Bottom Line: Even if he remains the third option for the bulk of the season, his ability to rebound, steal and shoot a high percentage will endear Iguodala to his owners.
14. Ricky Davis - Minnesota Timberwolves
Ricky started 68 of his 78 games at shooting guard last season and the rest at small forward. This year will be different. With Randy Foye ripping up the summer leagues, Davis shifts to small forward. The fantasy impact is minor. Ricky's splits between the two positions are nearly identical. With gunners like Foye and Mike James on board, Ricky could lose a few shot attempts. His assists should continue to delight at around five per game. He totaled more assists (394) than anyone on this list not named LeBron or Lamar. With fewer shot attempts, his field goal percentage could rise as that has been the case historically with Davis. If you draft Ricky, you'll get a high teens scorer who drops dimes like rhymes and shoots good percentages.

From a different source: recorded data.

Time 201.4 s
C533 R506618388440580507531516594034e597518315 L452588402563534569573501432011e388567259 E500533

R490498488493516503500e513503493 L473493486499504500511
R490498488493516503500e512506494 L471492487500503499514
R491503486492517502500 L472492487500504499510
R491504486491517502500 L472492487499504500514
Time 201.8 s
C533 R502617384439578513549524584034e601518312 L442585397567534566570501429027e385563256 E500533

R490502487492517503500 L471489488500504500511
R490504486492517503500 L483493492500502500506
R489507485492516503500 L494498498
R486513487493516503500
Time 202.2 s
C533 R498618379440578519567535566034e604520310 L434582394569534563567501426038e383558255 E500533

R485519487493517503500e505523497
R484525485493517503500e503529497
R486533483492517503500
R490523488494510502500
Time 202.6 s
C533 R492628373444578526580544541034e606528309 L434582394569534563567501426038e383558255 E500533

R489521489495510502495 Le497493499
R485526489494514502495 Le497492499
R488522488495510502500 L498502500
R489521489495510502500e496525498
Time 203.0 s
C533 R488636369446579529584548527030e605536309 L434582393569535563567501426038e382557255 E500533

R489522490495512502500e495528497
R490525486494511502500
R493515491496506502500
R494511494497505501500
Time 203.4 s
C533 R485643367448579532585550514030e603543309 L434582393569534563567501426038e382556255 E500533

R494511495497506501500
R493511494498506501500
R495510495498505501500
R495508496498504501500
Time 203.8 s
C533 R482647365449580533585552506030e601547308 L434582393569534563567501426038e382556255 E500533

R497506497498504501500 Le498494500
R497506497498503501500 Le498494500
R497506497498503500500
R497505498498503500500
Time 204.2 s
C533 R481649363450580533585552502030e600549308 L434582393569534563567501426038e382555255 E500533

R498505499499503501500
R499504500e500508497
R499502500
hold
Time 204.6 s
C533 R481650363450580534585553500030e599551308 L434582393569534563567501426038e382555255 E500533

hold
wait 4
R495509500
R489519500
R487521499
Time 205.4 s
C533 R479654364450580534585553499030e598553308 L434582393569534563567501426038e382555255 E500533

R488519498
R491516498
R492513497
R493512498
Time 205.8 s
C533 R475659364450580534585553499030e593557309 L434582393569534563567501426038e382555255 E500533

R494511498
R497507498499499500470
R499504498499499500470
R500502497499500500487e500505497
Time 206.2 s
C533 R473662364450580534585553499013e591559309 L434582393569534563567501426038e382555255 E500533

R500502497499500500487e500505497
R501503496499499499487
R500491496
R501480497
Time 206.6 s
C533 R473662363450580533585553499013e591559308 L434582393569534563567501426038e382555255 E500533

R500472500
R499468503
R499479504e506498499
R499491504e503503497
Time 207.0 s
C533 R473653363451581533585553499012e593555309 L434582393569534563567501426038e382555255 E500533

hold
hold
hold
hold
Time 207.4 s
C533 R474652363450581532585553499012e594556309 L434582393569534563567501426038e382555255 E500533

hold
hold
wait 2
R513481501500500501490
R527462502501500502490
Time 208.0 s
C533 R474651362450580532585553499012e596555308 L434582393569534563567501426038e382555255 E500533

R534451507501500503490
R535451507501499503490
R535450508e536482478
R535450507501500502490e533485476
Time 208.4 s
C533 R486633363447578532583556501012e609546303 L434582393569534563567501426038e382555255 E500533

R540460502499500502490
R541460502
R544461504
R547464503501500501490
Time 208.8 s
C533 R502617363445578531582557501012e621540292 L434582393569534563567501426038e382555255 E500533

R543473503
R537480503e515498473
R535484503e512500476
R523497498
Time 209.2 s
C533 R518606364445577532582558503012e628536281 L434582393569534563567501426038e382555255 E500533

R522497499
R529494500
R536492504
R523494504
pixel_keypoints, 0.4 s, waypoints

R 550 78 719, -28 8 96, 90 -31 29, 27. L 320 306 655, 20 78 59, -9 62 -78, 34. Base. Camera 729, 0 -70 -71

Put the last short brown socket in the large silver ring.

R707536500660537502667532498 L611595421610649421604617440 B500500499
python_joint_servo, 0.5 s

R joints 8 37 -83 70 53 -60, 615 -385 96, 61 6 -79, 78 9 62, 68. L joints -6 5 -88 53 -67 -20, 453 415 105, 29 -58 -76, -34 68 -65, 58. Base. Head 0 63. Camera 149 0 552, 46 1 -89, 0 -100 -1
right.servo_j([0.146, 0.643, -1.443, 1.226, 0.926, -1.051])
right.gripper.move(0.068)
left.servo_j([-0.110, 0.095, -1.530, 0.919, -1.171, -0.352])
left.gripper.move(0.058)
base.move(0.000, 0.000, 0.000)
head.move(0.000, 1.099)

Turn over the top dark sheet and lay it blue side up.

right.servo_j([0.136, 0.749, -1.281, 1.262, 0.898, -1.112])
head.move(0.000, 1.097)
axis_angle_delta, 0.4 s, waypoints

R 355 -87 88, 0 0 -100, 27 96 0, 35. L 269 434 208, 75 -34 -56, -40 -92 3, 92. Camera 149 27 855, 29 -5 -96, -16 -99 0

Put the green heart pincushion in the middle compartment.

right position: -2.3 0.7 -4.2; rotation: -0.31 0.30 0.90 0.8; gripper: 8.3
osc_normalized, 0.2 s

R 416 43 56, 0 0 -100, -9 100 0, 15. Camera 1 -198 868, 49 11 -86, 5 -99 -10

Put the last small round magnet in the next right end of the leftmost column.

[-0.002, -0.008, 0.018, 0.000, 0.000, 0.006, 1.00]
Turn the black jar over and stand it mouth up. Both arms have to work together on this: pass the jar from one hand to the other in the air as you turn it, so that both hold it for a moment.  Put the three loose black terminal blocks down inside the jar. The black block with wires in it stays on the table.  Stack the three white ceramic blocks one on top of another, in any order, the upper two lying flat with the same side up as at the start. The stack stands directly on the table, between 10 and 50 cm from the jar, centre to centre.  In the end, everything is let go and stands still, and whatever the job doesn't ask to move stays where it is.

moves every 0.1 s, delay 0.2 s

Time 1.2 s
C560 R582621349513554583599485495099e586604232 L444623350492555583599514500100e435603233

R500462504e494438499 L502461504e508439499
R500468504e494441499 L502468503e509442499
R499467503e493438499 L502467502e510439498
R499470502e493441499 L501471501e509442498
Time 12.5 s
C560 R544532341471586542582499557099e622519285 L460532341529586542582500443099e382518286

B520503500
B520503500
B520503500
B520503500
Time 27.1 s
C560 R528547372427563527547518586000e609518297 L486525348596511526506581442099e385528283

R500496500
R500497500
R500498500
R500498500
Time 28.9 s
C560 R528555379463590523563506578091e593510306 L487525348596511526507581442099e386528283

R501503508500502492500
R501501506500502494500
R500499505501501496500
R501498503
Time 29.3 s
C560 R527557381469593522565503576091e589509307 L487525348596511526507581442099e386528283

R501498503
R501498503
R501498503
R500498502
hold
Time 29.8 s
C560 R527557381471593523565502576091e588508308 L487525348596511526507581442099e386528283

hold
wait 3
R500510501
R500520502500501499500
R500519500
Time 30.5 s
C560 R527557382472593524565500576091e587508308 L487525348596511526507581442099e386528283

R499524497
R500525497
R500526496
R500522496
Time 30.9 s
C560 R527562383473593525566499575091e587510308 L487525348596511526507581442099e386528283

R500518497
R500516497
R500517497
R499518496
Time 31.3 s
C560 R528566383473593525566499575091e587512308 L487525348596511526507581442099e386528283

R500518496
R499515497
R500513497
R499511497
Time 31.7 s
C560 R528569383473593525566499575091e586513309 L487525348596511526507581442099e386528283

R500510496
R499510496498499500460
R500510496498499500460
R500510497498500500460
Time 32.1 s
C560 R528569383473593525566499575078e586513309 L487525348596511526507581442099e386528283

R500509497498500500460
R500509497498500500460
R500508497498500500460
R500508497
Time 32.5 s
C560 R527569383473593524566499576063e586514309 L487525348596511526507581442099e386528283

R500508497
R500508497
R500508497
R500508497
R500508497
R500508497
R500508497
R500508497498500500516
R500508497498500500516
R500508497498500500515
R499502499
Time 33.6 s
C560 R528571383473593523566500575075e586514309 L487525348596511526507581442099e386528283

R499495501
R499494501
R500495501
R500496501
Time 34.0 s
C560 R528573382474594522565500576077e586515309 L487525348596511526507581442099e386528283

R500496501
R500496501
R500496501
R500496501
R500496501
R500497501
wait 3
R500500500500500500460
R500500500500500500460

Bottom Line: Ricky may lose a few shot attempts with Randy Foye and Mike James joining the Timberwolves, but his assists and shooting percentage should rise. Ricky is an excellent option for assists and scoring and will provide steals and some threes as well.
15. Morris Peterson - Toronto Raptors
Coming off of his best professional season, Morris Peterson should see a little more love from fantasy owners come draft day this year. With Chris Bosh getting double-teamed so often, Peterson took advantage of the open space outside and averaged 16.8 points, 2.2 threes, 4.7 rebounds and 1.3 steals per game. His field goal percentage (.436) was very solid for a player who attempted as many threes as he did. Peterson is also money from the line (.820). With a drive and dish point guard like T.J. Ford now on the Raptors and Chris Bosh commanding even more attention from opposing defenses, Peterson will again be a fine option for points, threes and steals.
Bottom Line: Mo Pete has finally achieved the consistency his owners craved. His numbers really took off toward the end of last year. If his minutes reach the upper 30s, he could approach 20 points per game.